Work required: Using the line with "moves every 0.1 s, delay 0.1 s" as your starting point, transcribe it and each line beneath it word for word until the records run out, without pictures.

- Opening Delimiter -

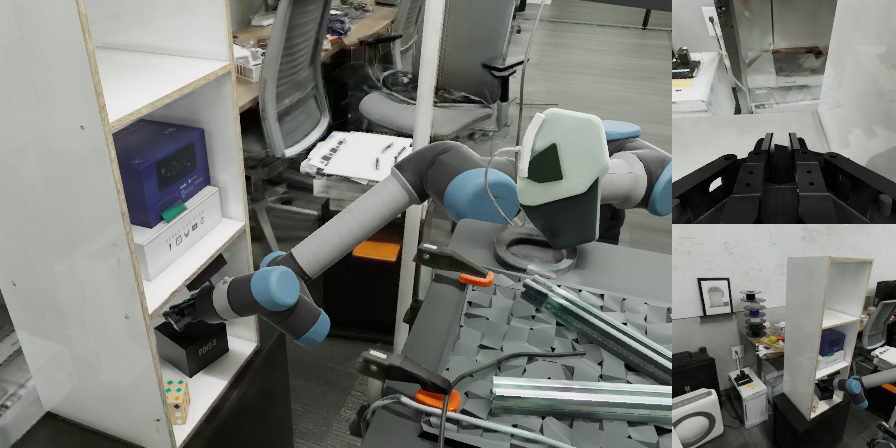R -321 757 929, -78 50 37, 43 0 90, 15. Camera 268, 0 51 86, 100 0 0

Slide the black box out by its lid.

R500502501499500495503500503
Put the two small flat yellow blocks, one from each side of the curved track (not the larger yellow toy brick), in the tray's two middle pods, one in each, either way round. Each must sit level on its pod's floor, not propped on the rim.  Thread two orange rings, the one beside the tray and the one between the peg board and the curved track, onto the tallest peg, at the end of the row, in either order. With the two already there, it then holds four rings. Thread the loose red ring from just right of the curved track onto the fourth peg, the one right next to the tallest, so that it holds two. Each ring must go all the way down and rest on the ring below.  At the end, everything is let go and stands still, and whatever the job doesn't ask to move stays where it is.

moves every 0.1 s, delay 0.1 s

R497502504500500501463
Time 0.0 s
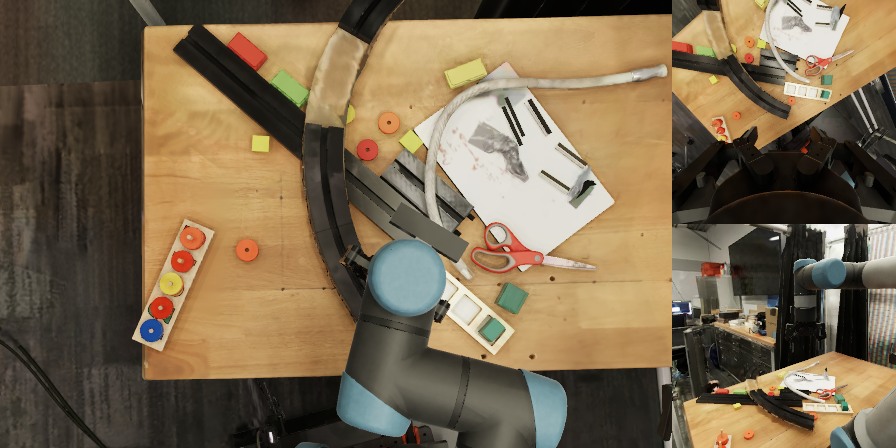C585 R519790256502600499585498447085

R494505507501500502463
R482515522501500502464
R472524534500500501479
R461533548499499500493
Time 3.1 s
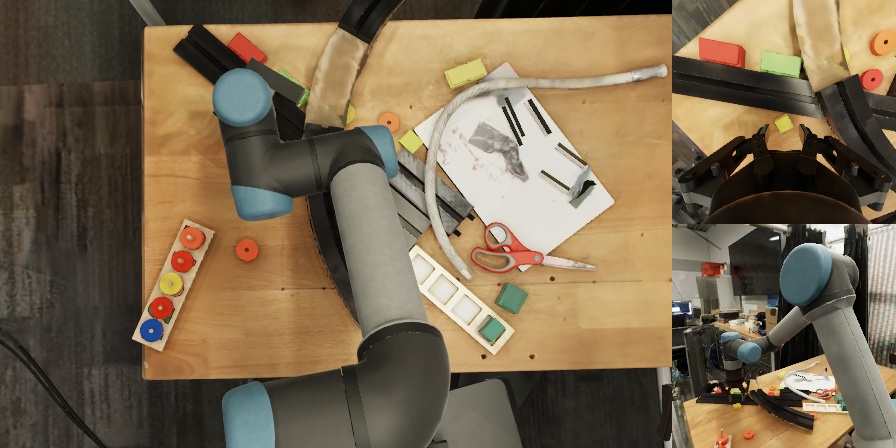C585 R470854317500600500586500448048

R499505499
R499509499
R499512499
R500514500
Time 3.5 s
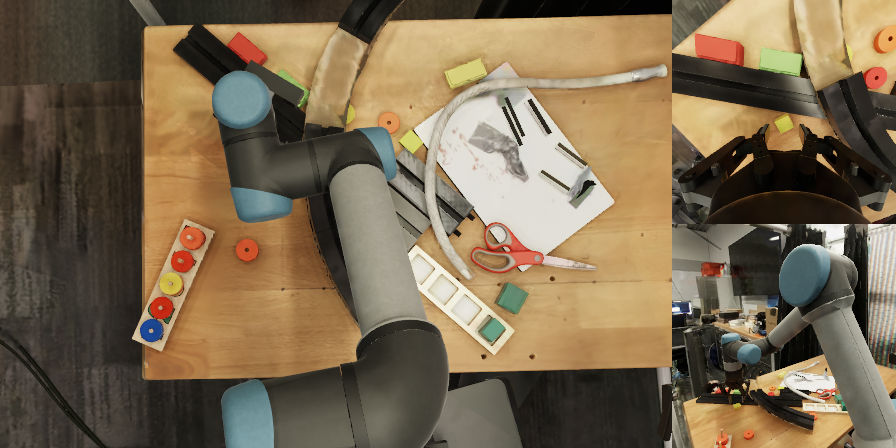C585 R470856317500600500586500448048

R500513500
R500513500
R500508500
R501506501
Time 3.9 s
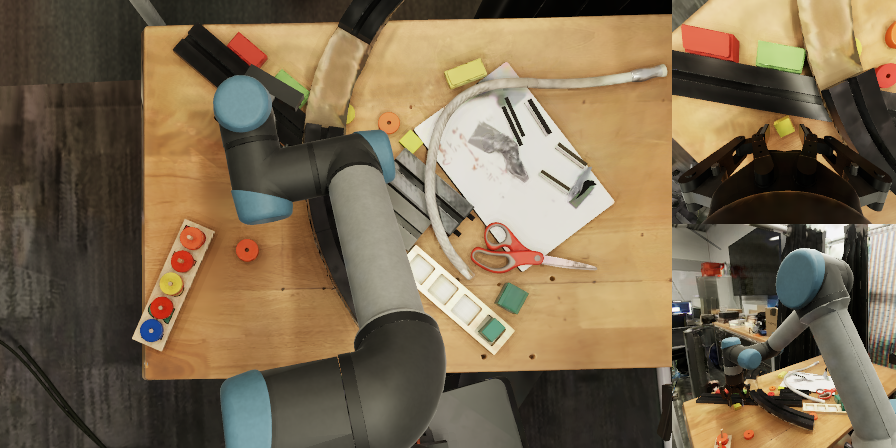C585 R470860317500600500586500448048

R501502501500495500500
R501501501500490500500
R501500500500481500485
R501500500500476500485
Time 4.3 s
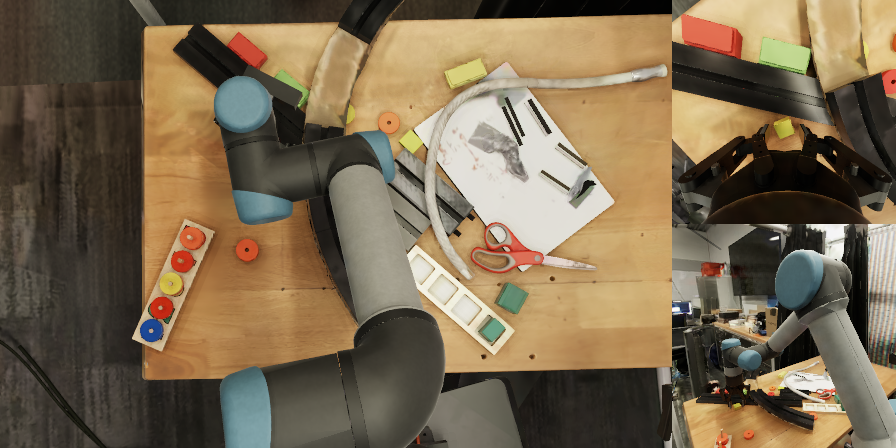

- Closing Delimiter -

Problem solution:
moves every 0.1 s, delay 0.1 s

R497502504500500501463
Time 0.0 s
C585 R519790256502600499585498447085

R494505507501500502463
R482515522501500502464
R472524534500500501479
R461533548499499500493
Time 3.1 s
C585 R470854317500600500586500448048

R499505499
R499509499
R499512499
R500514500
Time 3.5 s
C585 R470856317500600500586500448048

R500513500
R500513500
R500508500
R501506501
Time 3.9 s
C585 R470860317500600500586500448048

R501502501500495500500
R501501501500490500500
R501500500500481500485
R501500500500476500485
Time 4.3 s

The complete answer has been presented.